Quartet: Native FP4 Training Can Be Optimal for Large Language Models
Roberto L. Castro, Andrei Panferov, Soroush Tabesh, Oliver Sieberling, Jiale Chen, Mahdi Nikdan, Saleh Ashkboos, Dan Alistarh
2025-05-26
Summary
This paper talks about Quartet, a new way to train large language models using a much smaller and faster type of computer number called FP4, which makes training these models cheaper and more efficient.
What's the problem?
The problem is that training big language models usually takes a lot of computing power, time, and money, especially when using standard or even slightly smaller number types like FP8, which can still be expensive.
What's the solution?
The researchers showed that you can use FP4, which is even smaller than FP8, to train these models without losing accuracy.
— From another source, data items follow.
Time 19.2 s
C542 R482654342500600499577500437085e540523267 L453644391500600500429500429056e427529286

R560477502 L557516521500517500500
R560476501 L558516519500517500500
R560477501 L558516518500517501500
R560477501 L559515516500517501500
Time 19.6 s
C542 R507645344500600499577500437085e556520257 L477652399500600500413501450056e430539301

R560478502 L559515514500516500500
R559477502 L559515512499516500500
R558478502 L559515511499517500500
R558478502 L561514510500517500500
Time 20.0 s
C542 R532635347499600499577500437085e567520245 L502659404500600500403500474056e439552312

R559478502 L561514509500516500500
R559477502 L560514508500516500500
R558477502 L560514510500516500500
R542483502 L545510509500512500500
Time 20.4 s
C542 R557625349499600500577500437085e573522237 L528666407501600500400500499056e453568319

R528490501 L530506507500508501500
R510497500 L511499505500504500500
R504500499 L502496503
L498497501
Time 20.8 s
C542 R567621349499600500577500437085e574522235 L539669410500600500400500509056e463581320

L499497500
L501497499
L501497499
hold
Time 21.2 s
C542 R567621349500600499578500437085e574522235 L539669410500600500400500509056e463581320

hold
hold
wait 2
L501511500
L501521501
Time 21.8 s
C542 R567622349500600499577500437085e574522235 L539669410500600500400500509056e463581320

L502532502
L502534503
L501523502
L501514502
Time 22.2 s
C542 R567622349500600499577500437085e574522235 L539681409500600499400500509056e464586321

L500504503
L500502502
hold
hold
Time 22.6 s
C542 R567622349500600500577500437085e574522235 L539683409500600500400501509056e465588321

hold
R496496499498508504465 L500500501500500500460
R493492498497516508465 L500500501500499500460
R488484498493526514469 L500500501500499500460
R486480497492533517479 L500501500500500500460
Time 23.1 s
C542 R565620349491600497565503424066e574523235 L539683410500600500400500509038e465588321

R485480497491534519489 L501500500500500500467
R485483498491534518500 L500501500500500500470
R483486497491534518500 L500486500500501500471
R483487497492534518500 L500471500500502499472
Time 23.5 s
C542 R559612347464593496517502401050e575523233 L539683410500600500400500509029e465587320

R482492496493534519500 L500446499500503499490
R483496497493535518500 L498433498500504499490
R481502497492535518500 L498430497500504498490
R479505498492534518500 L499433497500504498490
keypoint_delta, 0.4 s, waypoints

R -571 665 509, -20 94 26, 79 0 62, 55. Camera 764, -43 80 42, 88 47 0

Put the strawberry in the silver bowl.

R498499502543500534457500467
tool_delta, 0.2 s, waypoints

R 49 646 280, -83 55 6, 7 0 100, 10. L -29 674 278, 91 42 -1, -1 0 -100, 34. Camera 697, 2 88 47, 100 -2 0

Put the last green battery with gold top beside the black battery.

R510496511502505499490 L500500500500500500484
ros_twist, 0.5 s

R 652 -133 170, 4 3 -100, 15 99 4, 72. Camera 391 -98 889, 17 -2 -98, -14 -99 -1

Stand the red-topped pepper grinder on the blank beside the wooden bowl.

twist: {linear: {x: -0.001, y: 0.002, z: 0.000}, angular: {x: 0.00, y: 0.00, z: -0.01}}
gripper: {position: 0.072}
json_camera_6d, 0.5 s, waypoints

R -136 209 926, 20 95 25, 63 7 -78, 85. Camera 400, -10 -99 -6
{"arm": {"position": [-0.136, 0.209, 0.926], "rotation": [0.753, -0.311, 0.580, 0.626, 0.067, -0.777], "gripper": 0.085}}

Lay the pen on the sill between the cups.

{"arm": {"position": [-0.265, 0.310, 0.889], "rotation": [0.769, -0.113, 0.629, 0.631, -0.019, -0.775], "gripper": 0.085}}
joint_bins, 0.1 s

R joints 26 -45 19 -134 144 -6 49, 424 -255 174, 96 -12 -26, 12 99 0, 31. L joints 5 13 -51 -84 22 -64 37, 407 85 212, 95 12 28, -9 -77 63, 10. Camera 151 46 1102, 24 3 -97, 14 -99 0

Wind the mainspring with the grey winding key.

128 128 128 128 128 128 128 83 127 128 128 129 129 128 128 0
They designed hardware and methods to support this, proving that FP4 can match or even beat the results of traditional training methods while cutting down on costs.
Why it matters?
This is important because it means powerful AI models can be trained much faster and more cheaply, making advanced AI technology more available to everyone and reducing the environmental impact of training these huge models.
Abstract
Quartet, a hardware-supported FP4 training approach for large language models, demonstrates state-of-the-art accuracy while significantly reducing computational costs compared to standard or FP8 precision.